Шестаков же, отмеченный за подвиг орденом Красного Знамени в числе более чем пятисот героев подавления мятежа, продолжил избранный путь, приведший его в начале 1936 года в кресло наркома не слишком заметного, но важного оборонного наркомата.
А с Власьевым он продолжал поддерживать отношения. Пусть и нерегулярные, но теплые. И в годы длившейся еще несколько лет флотской службы, и позже Шестаков от случая к случаю выбирался на затерянное в дремучих, доисторических лесах озеро, чтобы вволю поохотиться и порыбачить.
Причем конспирация при поездках соблюдалась железная.

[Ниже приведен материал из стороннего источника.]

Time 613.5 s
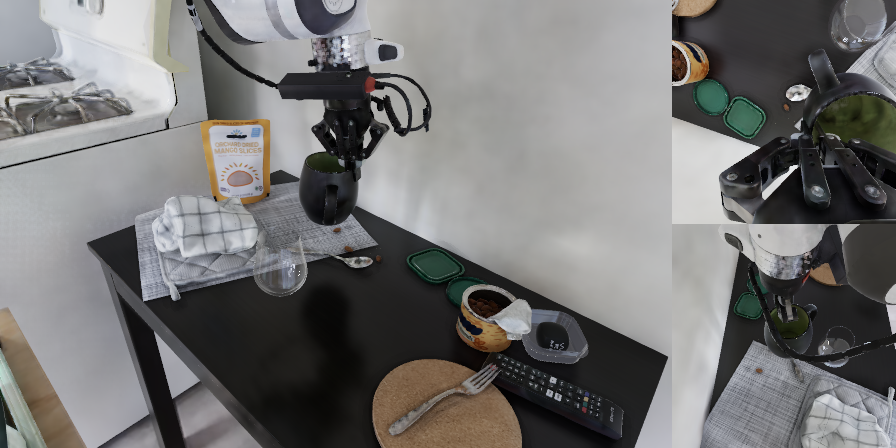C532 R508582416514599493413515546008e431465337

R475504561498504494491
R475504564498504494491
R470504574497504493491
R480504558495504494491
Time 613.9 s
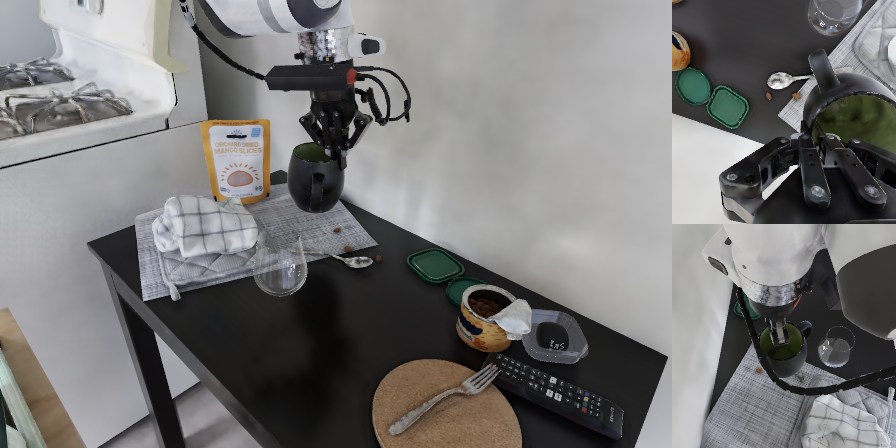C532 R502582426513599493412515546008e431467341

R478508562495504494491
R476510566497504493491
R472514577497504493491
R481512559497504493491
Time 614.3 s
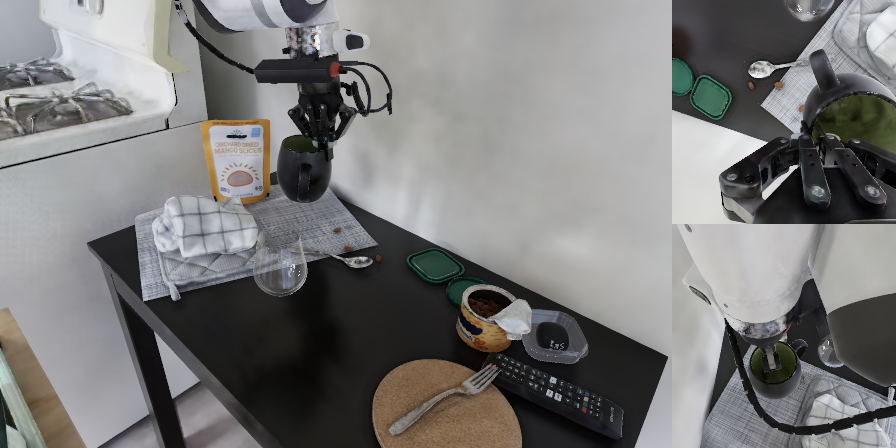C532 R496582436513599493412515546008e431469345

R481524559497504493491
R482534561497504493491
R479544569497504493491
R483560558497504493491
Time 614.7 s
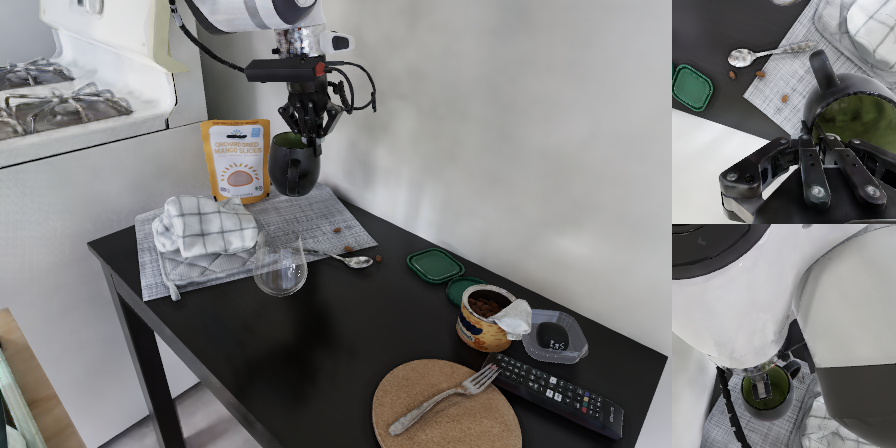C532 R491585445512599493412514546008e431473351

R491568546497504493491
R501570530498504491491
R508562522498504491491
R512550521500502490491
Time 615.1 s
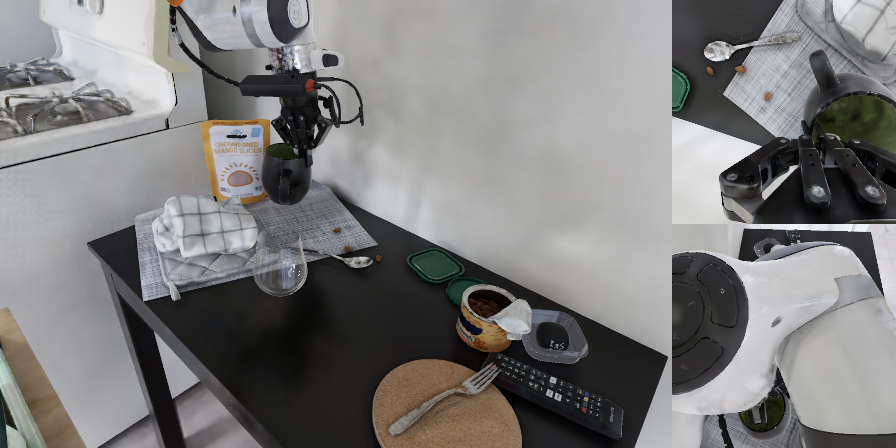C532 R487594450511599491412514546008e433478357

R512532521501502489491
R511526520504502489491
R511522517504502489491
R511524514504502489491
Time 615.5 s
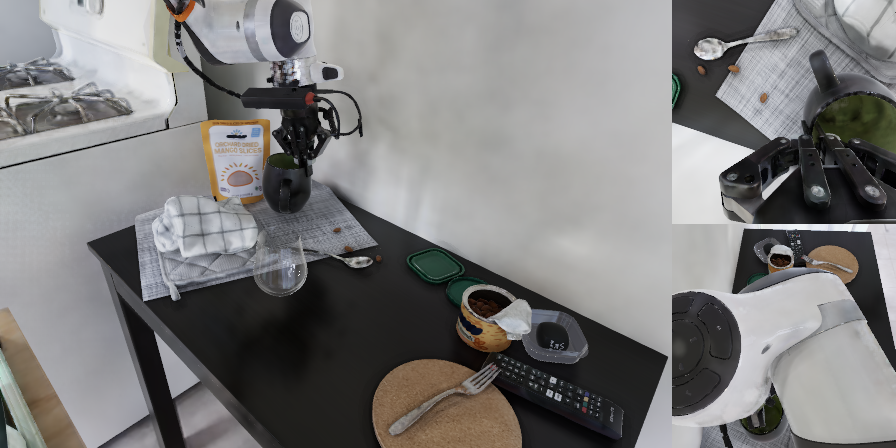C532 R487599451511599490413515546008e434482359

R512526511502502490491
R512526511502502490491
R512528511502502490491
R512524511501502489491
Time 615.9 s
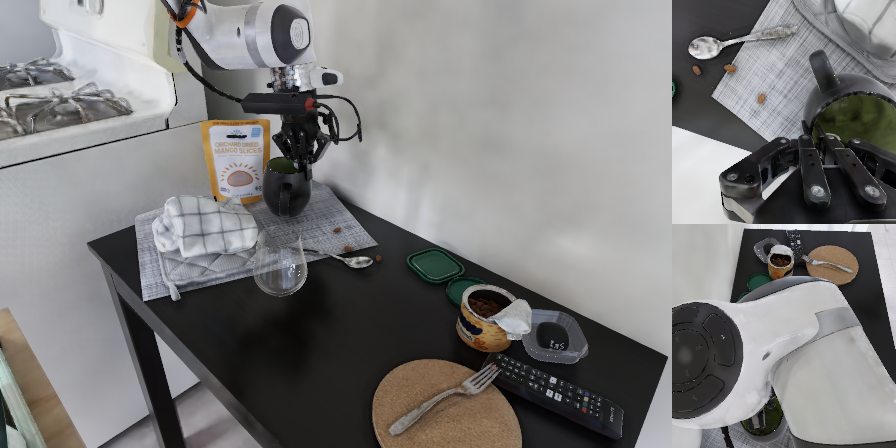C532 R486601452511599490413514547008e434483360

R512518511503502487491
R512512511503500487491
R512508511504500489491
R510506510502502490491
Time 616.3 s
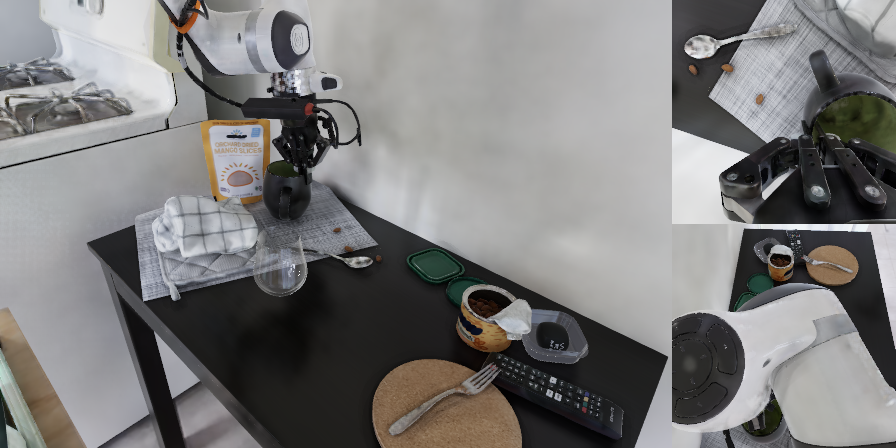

Удалось сделать так, что даже предположить о каких-то личных отношениях между высоким московским гостем и диковатым егерем не мог никто. Заблаговременно Шестаков связывался с секретарем Калининского обкома, в условленный день его встречали, везли на казенную дачу под Осташковом, окружали соответствующей рангу заботой, а уже потом любящий уединение и рыбалку с лодки нарком разбивал палатку на берегу огромного безлюдного острова Хачин. Тогда и появлялась возможность удалиться на моторке в лабиринт проток и плесов загадочного озера Селигер, провести день-другой в обществе старого боевого товарища.
Зачем он это делает, Шестакова подчас удивляло. Риск по тем временам был не слишком большой, за минувшие полтора десятилетия политических и кадровых бурь, прочих государственных катаклизмов вряд ли остались люди, способные даже вообразить, что полудикий, похожий на оперного Мельника Лексаныч и блестящий офицер старого флота – одно и то же лицо, но все же, все же…
Главным была ведь не опасность разоблачения Власьева и роль наркома в его судьбе, а сам факт этой связи. Его нравственная составляющая. Выходило, что Шестаков не только скрыл от партии свое пособничество ярому врагу Советской власти, но и продолжал поддерживать с ним отношения даже сейчас. С какой, простите, целью? Не тайны ли военные передавать?